Most HPV infections do not cause symptoms and will clear on their own. There are no active
treatments available currently. Following a positive hr-HPV result, by waiting and repeating
the HPV test after 12 months, it is known that 60% of infections clear in that year and more
will clear each year after. Some women are anxious when they find out that they have an HPV
infection, and some will look to see if there are any treatments available.
Several private organisations are offering HPV treatments which are not approved for clinical
use yet. These may, or may not, help clear up HPV more quickly or more often.

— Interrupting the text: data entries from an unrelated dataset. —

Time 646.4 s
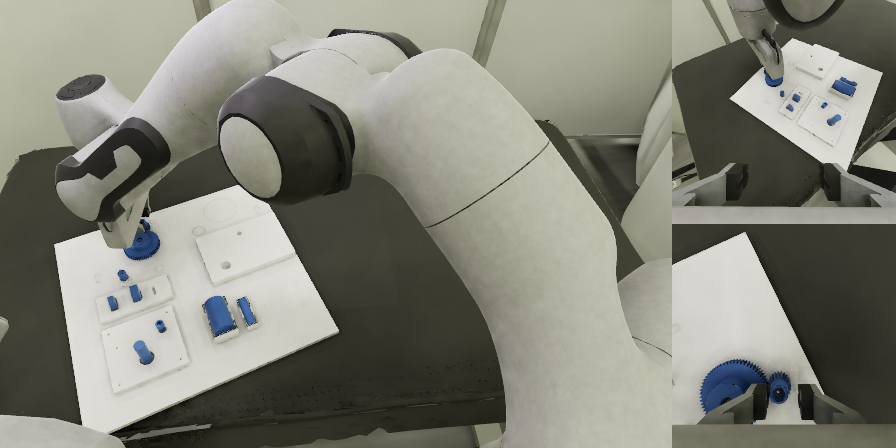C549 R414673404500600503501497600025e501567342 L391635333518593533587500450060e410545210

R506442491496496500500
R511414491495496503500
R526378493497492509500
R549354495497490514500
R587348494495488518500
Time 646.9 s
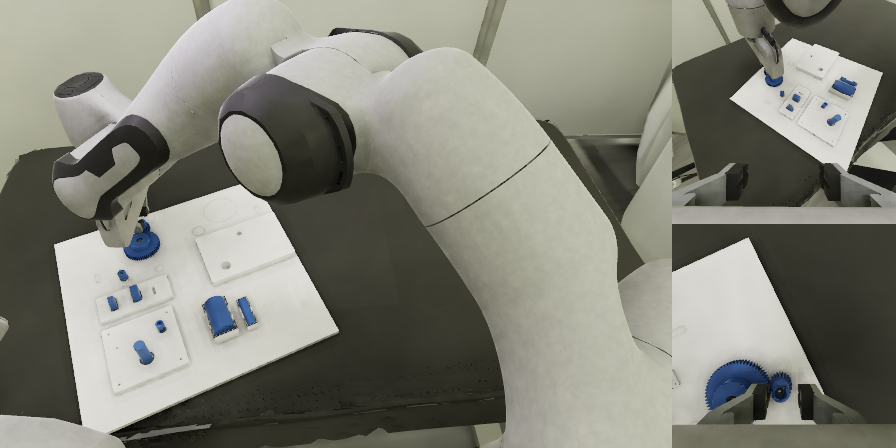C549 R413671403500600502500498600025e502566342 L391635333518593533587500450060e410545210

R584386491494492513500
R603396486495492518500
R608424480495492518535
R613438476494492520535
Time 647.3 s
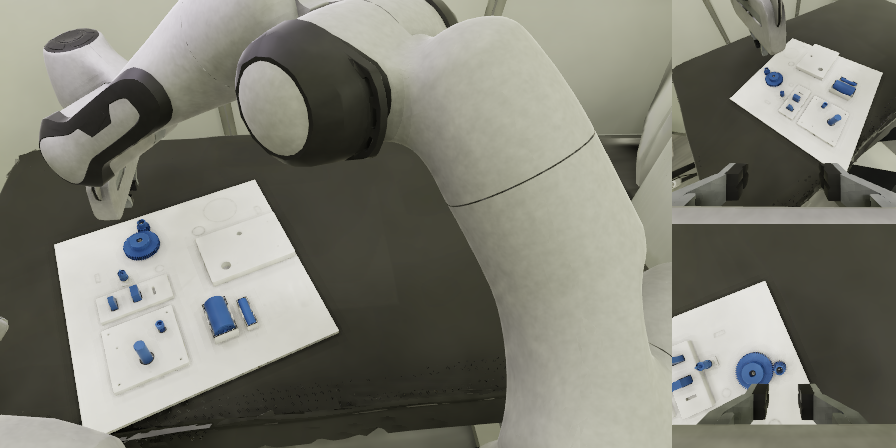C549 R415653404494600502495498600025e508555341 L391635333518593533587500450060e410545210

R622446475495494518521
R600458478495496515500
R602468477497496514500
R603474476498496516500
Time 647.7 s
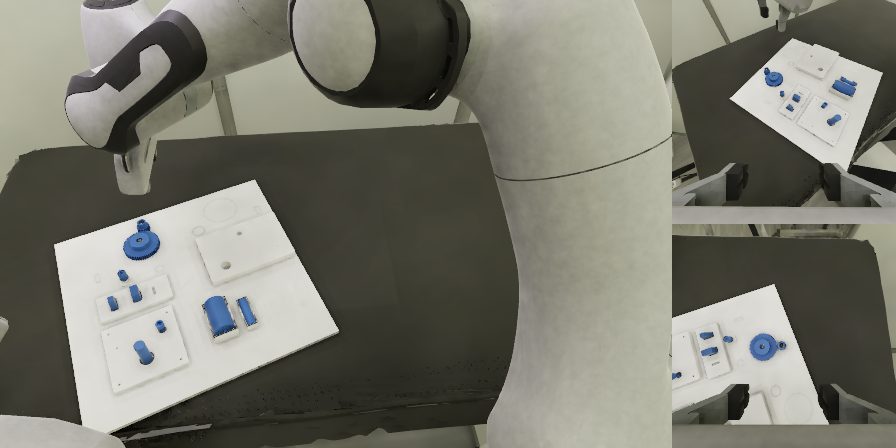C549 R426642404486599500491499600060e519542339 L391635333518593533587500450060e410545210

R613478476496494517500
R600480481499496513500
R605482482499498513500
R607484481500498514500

This study is designed to help us to know and understand whether women have considered
treatments, which benefits or risks of such treatments they value, and which factors
influence these decisions. The study will also seek to determine participants' willingness to
pay for such treatments and will also help to facilitate discussions between clinicians and
patients.
Description:
A scoping review was conducted to determine the background information and evidence available
with regards to treatment of persistent human papillomavirus (HPV) in women. This scoping
review, which will become a systematic review, evidenced that there was a knowledge gap on
how to manage persistent HPV. Several different treatment options were identified, with some
studies being conducted as randomised controlled trials and some being conducted as cohort
studies.
In March 2020, the Scottish Cervical Screening programme changed from cervical cytology test
(test of disease; testing of cells taken by a brush from the cervix and analysed under a
microscope) to testing for high-risk HPV (a test of risk). If an HPV infection persists,
there is an increased risk of having precancer or cancer of the cervix in the future.
Informing women that they have a viral infection which can result in cancer has in effect
created a 'new disease' as women would not have been aware of this infection. Most HPV
infections do not cause symptoms and there are no active treatments available in the NHS.
This has created concerns for some women who may want to find a treatment and feel that
surveillance, where 60% of infections should regress is 'doing nothing.'
Several private organisations are offering HPV treatments which are not available in the NHS,
and which may help clear up HPV including HPV vaccination, and probiotics and vaginal gels.
This proposal will take steps towards understanding an unmet need among women who have
high-risk HPV and who are on early repeat HPV testing. It will seek to understand whether
women have considered treatments, which benefits, or risks of such treatments are valued, and
which factors influence these decisions as a health economics study.
Although these treatments require further evidence and development prior to being adopted as
options for patient care, conducting this research will provide valuable insights into what
women value. The profiles of the different treatments vary significantly and understanding
patient preferences will help guide prioritisation. Understanding initially how women feel
about their HPV diagnosis and the available treatments will be important to design a pilot
discrete choice experiment (DCE) and usable DCE to understand, in quantitative terms, what
women seek, prioritise and are willing to pay for in their care for HPV.
This study is being performed to provide valuable insights to conduct a DCE. The results of
the participant interviews and the DCE will be highly useful to help inform policy,
guidelines and clinical recommendations for the management of women with persistent HPV.